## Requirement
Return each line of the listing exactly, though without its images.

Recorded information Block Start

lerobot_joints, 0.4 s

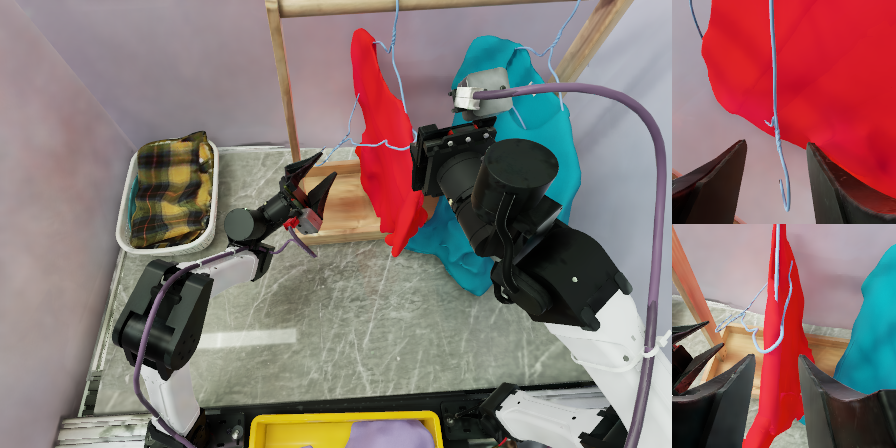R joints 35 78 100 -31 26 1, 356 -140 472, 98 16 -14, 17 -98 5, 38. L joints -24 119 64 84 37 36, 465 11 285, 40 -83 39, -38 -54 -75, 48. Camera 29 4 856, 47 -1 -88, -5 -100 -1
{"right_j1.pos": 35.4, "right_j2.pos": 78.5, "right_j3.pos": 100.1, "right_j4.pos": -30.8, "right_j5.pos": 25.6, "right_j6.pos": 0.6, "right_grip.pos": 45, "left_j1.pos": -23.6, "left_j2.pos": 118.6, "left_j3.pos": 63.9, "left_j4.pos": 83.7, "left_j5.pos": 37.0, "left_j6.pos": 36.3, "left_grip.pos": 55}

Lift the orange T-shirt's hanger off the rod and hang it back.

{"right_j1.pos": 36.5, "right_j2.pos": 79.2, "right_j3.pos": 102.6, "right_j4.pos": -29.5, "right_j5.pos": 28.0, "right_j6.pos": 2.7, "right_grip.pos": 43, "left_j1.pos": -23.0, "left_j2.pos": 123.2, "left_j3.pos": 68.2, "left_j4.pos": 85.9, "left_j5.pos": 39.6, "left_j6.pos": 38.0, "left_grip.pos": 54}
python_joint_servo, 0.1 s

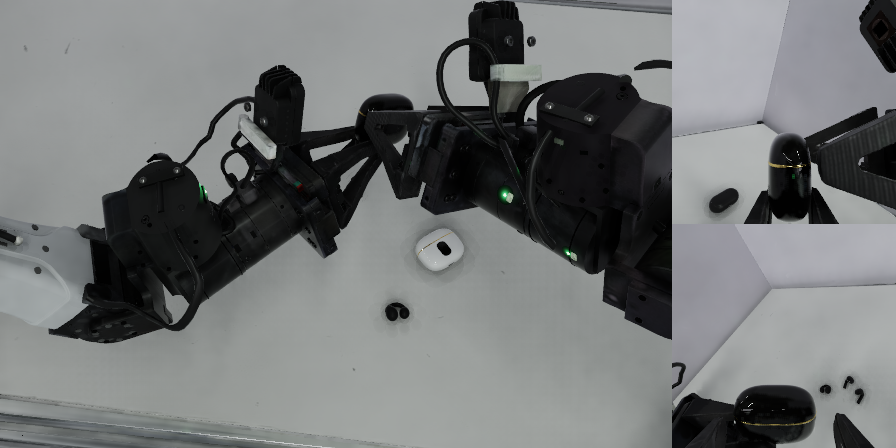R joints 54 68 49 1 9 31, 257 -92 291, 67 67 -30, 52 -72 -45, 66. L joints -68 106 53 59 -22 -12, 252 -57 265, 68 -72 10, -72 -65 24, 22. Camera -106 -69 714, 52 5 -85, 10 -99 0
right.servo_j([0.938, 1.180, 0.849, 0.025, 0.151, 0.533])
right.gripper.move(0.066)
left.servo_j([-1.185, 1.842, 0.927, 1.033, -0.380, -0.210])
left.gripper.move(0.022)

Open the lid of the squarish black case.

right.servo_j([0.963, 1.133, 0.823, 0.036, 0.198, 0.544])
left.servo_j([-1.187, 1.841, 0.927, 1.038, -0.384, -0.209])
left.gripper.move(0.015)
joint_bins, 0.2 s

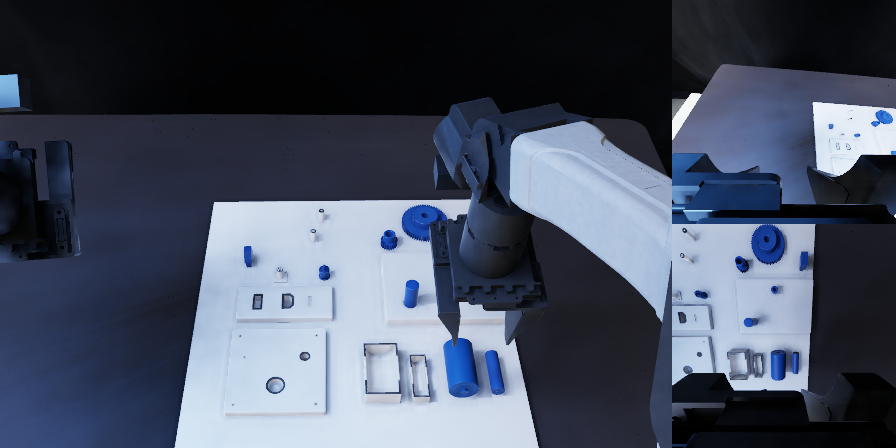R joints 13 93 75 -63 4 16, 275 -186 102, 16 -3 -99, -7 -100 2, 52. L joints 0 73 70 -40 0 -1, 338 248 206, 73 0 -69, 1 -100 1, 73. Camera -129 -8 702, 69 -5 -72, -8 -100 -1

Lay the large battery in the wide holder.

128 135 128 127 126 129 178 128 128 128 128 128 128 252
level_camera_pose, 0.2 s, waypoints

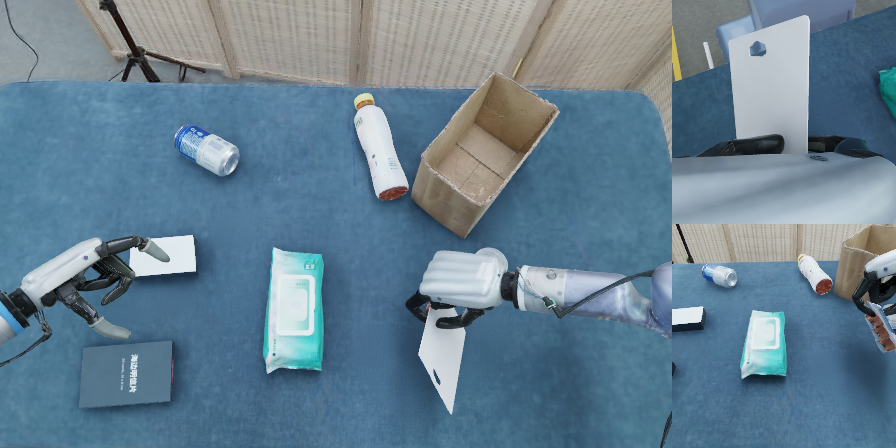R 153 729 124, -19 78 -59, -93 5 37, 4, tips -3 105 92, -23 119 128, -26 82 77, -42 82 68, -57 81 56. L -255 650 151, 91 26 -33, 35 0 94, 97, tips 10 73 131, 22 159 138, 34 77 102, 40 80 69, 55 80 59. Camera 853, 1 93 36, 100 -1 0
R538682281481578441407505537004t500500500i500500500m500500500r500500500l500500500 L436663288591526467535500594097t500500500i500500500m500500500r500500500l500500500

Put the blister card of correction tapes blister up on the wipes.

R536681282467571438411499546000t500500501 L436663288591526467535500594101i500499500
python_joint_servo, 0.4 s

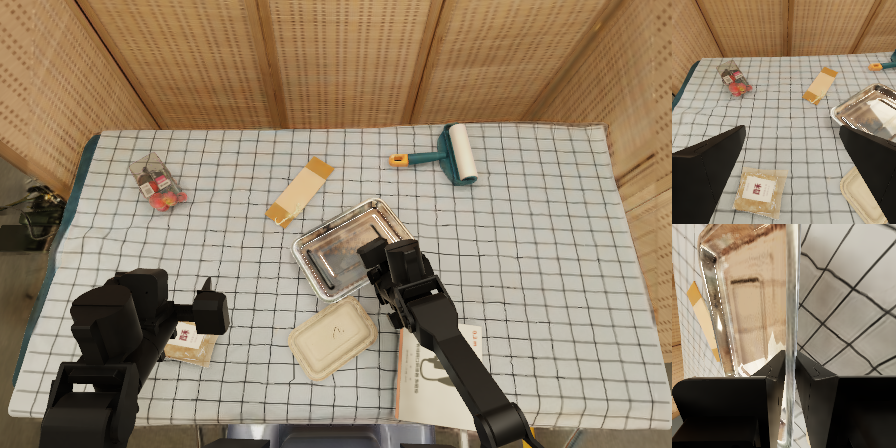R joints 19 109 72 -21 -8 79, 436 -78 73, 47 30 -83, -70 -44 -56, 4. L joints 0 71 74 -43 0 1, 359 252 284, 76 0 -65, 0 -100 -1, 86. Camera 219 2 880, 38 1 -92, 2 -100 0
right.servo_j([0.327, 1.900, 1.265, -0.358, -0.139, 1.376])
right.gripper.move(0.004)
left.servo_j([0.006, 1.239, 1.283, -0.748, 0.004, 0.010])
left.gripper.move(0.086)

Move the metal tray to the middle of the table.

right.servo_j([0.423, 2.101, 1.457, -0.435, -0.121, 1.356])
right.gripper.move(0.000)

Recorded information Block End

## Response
lerobot_joints, 0.4 s

R joints 35 78 100 -31 26 1, 356 -140 472, 98 16 -14, 17 -98 5, 38. L joints -24 119 64 84 37 36, 465 11 285, 40 -83 39, -38 -54 -75, 48. Camera 29 4 856, 47 -1 -88, -5 -100 -1
{"right_j1.pos": 35.4, "right_j2.pos": 78.5, "right_j3.pos": 100.1, "right_j4.pos": -30.8, "right_j5.pos": 25.6, "right_j6.pos": 0.6, "right_grip.pos": 45, "left_j1.pos": -23.6, "left_j2.pos": 118.6, "left_j3.pos": 63.9, "left_j4.pos": 83.7, "left_j5.pos": 37.0, "left_j6.pos": 36.3, "left_grip.pos": 55}

Lift the orange T-shirt's hanger off the rod and hang it back.

{"right_j1.pos": 36.5, "right_j2.pos": 79.2, "right_j3.pos": 102.6, "right_j4.pos": -29.5, "right_j5.pos": 28.0, "right_j6.pos": 2.7, "right_grip.pos": 43, "left_j1.pos": -23.0, "left_j2.pos": 123.2, "left_j3.pos": 68.2, "left_j4.pos": 85.9, "left_j5.pos": 39.6, "left_j6.pos": 38.0, "left_grip.pos": 54}
python_joint_servo, 0.1 s

R joints 54 68 49 1 9 31, 257 -92 291, 67 67 -30, 52 -72 -45, 66. L joints -68 106 53 59 -22 -12, 252 -57 265, 68 -72 10, -72 -65 24, 22. Camera -106 -69 714, 52 5 -85, 10 -99 0
right.servo_j([0.938, 1.180, 0.849, 0.025, 0.151, 0.533])
right.gripper.move(0.066)
left.servo_j([-1.185, 1.842, 0.927, 1.033, -0.380, -0.210])
left.gripper.move(0.022)

Open the lid of the squarish black case.

right.servo_j([0.963, 1.133, 0.823, 0.036, 0.198, 0.544])
left.servo_j([-1.187, 1.841, 0.927, 1.038, -0.384, -0.209])
left.gripper.move(0.015)
joint_bins, 0.2 s

R joints 13 93 75 -63 4 16, 275 -186 102, 16 -3 -99, -7 -100 2, 52. L joints 0 73 70 -40 0 -1, 338 248 206, 73 0 -69, 1 -100 1, 73. Camera -129 -8 702, 69 -5 -72, -8 -100 -1

Lay the large battery in the wide holder.

128 135 128 127 126 129 178 128 128 128 128 128 128 252
level_camera_pose, 0.2 s, waypoints

R 153 729 124, -19 78 -59, -93 5 37, 4, tips -3 105 92, -23 119 128, -26 82 77, -42 82 68, -57 81 56. L -255 650 151, 91 26 -33, 35 0 94, 97, tips 10 73 131, 22 159 138, 34 77 102, 40 80 69, 55 80 59. Camera 853, 1 93 36, 100 -1 0
R538682281481578441407505537004t500500500i500500500m500500500r500500500l500500500 L436663288591526467535500594097t500500500i500500500m500500500r500500500l500500500

Put the blister card of correction tapes blister up on the wipes.

R536681282467571438411499546000t500500501 L436663288591526467535500594101i500499500
python_joint_servo, 0.4 s

R joints 19 109 72 -21 -8 79, 436 -78 73, 47 30 -83, -70 -44 -56, 4. L joints 0 71 74 -43 0 1, 359 252 284, 76 0 -65, 0 -100 -1, 86. Camera 219 2 880, 38 1 -92, 2 -100 0
right.servo_j([0.327, 1.900, 1.265, -0.358, -0.139, 1.376])
right.gripper.move(0.004)
left.servo_j([0.006, 1.239, 1.283, -0.748, 0.004, 0.010])
left.gripper.move(0.086)

Move the metal tray to the middle of the table.

right.servo_j([0.423, 2.101, 1.457, -0.435, -0.121, 1.356])
right.gripper.move(0.000)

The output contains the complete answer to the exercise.